Wegen des zeitlichen Abstands ist nur eine Abhängigkeit des hebräischen Hymnus vom ägyptischen Hymnus möglich, nicht umgekehrt. Allerdings setzte sich Echnatons Religionsreform nicht durch. Zeugnisse seiner Aton-Verehrung wurden nach seinem Tod wieder getilgt und blieben nur als Inschriften in Grabanlagen erhalten. Es ist also schwer vorstellbar, wie der hebräische Dichter Jahrhunderte später Kenntnis von diesem Aton-Hymnus erhalten konnte. Sirje Reichmann plädiert für literarische Abhängigkeit und skizziert zwei mögliche Überlieferungswege. Beide setzen voraus, dass der Große Aton-Hymnus oder Auszüge daraus zur Zeit Echnatons in einem Papyrus-Archiv in Amarna vorhanden war und dort im Kult und im religiösen Unterricht Verwendung fand; beide haben die Schwierigkeit, dass eine vorexilische Entstehung von Psalm 104 angenommen wird und nicht klar ist, wie dieser Psalm die Zerstörung Jerusalems (und des dortigen Tempelarchivs) durch die Neubabylonier 587/586 v. Chr. überstanden haben kann.

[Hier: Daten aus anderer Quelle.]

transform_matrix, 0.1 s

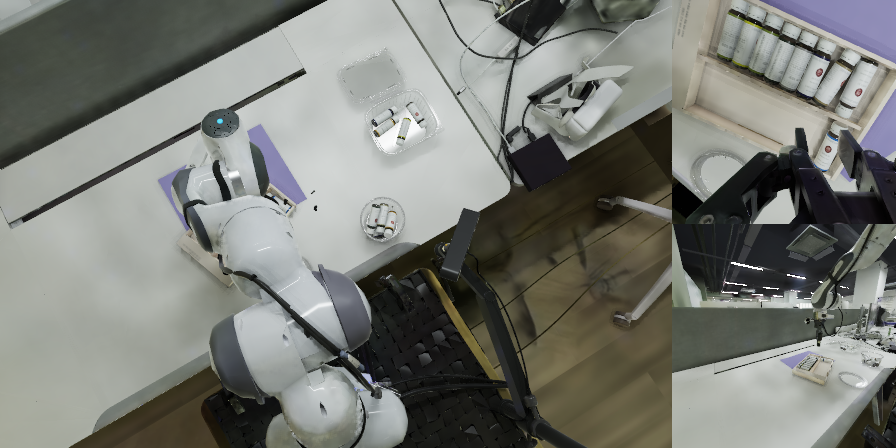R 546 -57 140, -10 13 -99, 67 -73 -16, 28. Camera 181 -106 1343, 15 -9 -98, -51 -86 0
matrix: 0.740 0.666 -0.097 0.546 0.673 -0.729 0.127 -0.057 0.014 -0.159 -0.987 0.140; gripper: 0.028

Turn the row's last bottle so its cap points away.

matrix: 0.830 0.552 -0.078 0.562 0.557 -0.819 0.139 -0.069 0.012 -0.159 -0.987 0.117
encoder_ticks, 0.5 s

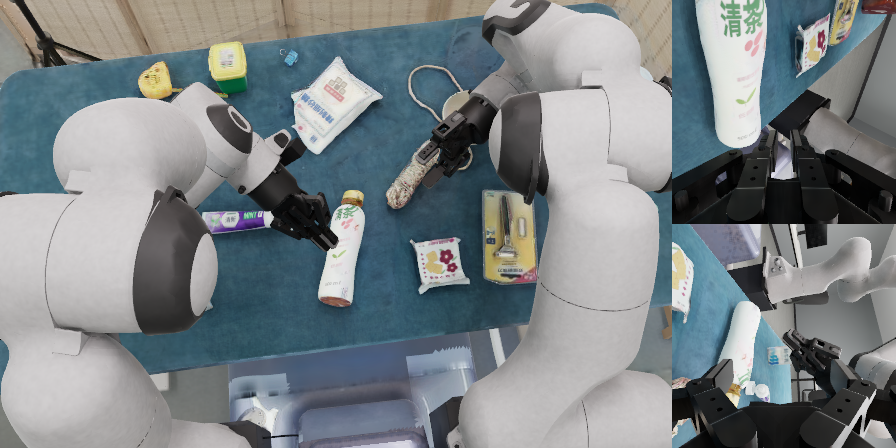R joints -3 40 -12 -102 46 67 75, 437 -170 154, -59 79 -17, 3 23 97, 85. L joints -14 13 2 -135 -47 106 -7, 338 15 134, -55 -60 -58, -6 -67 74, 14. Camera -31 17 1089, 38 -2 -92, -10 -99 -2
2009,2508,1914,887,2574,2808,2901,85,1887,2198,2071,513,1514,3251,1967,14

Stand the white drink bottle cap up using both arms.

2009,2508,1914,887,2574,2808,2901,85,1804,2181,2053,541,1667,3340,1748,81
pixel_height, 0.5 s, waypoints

  • Variante 1: Während der Amarna-Zeit gelangt dieser Text über die höfische Korrespondenz in die Stadtstaaten der syro-phönizischen Küste und in ein dortiges Archiv, wo er weiter tradiert wird. Verzögert gelangt er aus diesem Archiv zur Kenntnis des vor dem Babylonischen Exil lebenden Psalmdichters.
  • Variante 2: Diplomaten und schreibkundige Handelsreisende aus Syrien-Palästina besuchen zur Regierungszeit Echnatons Amarna und bringen eine Abschrift des Textes in ihre Heimatstadt, wo er in einem Archiv aufbewahrt wird. Auch nach dieser Variante erfolgt die Rezeption durch den Psalmdichter zeitverzögert.[12]

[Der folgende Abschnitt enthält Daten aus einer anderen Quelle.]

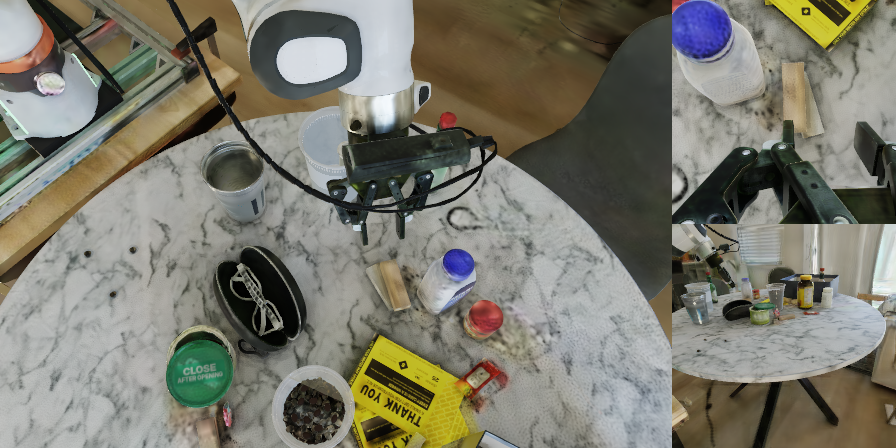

Annette Krüger sieht dagegen keine literarische Abhängigkeit des Psalms 104 vom Großen Aton-Hymnus. Der Autor, der wohl im Umkreis des nachexilischen (Zweiten) Jerusalemer Tempels zu denken ist, zeige vielmehr große Gelehrsamkeit und Kenntnis mesopotamischer, ägyptischer und möglicherweise auch ugaritischer Literatur. Die vielfältigen Motive und Traditionen der Nachbarkulturen verbinde er zu einer eigenen Dichtung, die deutlich „palästinisches Gepräge“ trage.[13] Ein Beispiel ist die typisch levantinische Trias Wein–Öl–Brot anstelle der sowohl in Ägypten als auch in Mesopotamien gängigen Trias Nahrung–Kleidung–Salböl.[14]

Rezeption

Antike Übersetzungen

Im Septuaginta-Psalter hat Psalm 103 (= Psalm 104 im hebräischen Psalter und in modernen Übersetzungen) die Überschrift „Bezogen auf David;“ einige Manuskripte vermerken, dieser Psalm sei „ohne Überschrift bei den Hebräern.“ Vers 1cd lautet in der antiken griechischen Übersetzung: „Herr, mein Gott, du wurdest sehr groß gemacht (Passiv); mit Lobpreis und Wohlgestalt hast du dich bekleidet.“[15] Die Wiedergabe von hebräisch hôd „Hoheit“ durch altgriechisch ἐξομολόγησιν exomológesin „Lobpreis“ begegnet im Septuaginta-Psalter mehrfach. Davon abgesehen, hatte der antike Übersetzer ins Griechische bei diesem Psalm mit dem ungewöhnlichen hebräischen Vokabular (mehrere Hapaxlegomena) zu kämpfen und erriet mehrfach eine Bedeutung unbekannter Wörter:

  • Vers 3b: „der die Wolke zu seinem Zugang macht.“
  • Vers 12: „Bei ihnen werden die Vögel des Himmels wohnen, mitten aus dem Felsen werden sie (ihre) Stimme erschallen lassen.“
  • Vers 16a. 17: „Die Bäume des Feldes werden gesättigt werden … dort werden Sperlinge nisten, und das Haus des Reihers führt sie an.“
  • Vers 26: „Dort ziehen Schiffe umher, dieser Drache, den du geformt hast, um ihn zu verspotten.“[16]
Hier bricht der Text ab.